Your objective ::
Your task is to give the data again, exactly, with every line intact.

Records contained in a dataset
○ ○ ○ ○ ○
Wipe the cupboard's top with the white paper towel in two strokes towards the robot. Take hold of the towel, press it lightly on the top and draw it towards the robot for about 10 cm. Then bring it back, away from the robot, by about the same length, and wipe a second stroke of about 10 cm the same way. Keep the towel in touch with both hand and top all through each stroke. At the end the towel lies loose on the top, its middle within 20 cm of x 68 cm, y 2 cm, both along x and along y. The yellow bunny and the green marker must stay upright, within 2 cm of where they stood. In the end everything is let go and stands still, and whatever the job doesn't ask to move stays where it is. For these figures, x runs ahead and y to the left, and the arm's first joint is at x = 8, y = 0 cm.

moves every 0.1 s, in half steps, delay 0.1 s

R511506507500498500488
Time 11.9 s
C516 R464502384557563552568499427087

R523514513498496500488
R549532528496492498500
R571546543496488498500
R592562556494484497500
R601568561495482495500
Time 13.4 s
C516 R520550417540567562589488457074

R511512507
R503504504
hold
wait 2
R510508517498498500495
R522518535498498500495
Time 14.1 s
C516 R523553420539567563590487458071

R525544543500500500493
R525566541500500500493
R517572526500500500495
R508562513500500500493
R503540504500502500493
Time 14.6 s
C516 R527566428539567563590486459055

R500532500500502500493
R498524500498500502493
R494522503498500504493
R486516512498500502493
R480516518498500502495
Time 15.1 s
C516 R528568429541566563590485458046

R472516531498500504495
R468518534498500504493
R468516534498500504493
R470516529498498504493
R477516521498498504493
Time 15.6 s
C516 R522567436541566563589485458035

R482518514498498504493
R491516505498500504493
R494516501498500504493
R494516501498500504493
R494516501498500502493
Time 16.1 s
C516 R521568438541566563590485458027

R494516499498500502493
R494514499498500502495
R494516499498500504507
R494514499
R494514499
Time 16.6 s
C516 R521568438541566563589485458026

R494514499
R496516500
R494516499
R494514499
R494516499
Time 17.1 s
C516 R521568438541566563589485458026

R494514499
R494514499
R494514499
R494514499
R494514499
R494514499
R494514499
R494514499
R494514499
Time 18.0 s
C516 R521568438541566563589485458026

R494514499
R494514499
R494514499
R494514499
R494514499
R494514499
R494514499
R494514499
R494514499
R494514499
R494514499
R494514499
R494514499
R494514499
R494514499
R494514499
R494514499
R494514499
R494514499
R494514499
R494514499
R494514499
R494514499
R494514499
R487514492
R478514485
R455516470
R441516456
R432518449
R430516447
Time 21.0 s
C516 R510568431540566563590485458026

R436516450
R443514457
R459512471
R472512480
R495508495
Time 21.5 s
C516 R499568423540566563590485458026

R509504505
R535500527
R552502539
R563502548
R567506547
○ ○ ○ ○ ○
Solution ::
Wipe the cupboard's top with the white paper towel in two strokes towards the robot. Take hold of the towel, press it lightly on the top and draw it towards the robot for about 10 cm. Then bring it back, away from the robot, by about the same length, and wipe a second stroke of about 10 cm the same way. Keep the towel in touch with both hand and top all through each stroke. At the end the towel lies loose on the top, its middle within 20 cm of x 68 cm, y 2 cm, both along x and along y. The yellow bunny and the green marker must stay upright, within 2 cm of where they stood. In the end everything is let go and stands still, and whatever the job doesn't ask to move stays where it is. For these figures, x runs ahead and y to the left, and the arm's first joint is at x = 8, y = 0 cm.

moves every 0.1 s, in half steps, delay 0.1 s

R511506507500498500488
Time 11.9 s
C516 R464502384557563552568499427087

R523514513498496500488
R549532528496492498500
R571546543496488498500
R592562556494484497500
R601568561495482495500
Time 13.4 s
C516 R520550417540567562589488457074

R511512507
R503504504
hold
wait 2
R510508517498498500495
R522518535498498500495
Time 14.1 s
C516 R523553420539567563590487458071

R525544543500500500493
R525566541500500500493
R517572526500500500495
R508562513500500500493
R503540504500502500493
Time 14.6 s
C516 R527566428539567563590486459055

R500532500500502500493
R498524500498500502493
R494522503498500504493
R486516512498500502493
R480516518498500502495
Time 15.1 s
C516 R528568429541566563590485458046

R472516531498500504495
R468518534498500504493
R468516534498500504493
R470516529498498504493
R477516521498498504493
Time 15.6 s
C516 R522567436541566563589485458035

R482518514498498504493
R491516505498500504493
R494516501498500504493
R494516501498500504493
R494516501498500502493
Time 16.1 s
C516 R521568438541566563590485458027

R494516499498500502493
R494514499498500502495
R494516499498500504507
R494514499
R494514499
Time 16.6 s
C516 R521568438541566563589485458026

R494514499
R496516500
R494516499
R494514499
R494516499
Time 17.1 s
C516 R521568438541566563589485458026

R494514499
R494514499
R494514499
R494514499
R494514499
R494514499
R494514499
R494514499
R494514499
Time 18.0 s
C516 R521568438541566563589485458026

R494514499
R494514499
R494514499
R494514499
R494514499
R494514499
R494514499
R494514499
R494514499
R494514499
R494514499
R494514499
R494514499
R494514499
R494514499
R494514499
R494514499
R494514499
R494514499
R494514499
R494514499
R494514499
R494514499
R494514499
R487514492
R478514485
R455516470
R441516456
R432518449
R430516447
Time 21.0 s
C516 R510568431540566563590485458026

R436516450
R443514457
R459512471
R472512480
R495508495
Time 21.5 s
C516 R499568423540566563590485458026

R509504505
R535500527
R552502539
R563502548
R567506547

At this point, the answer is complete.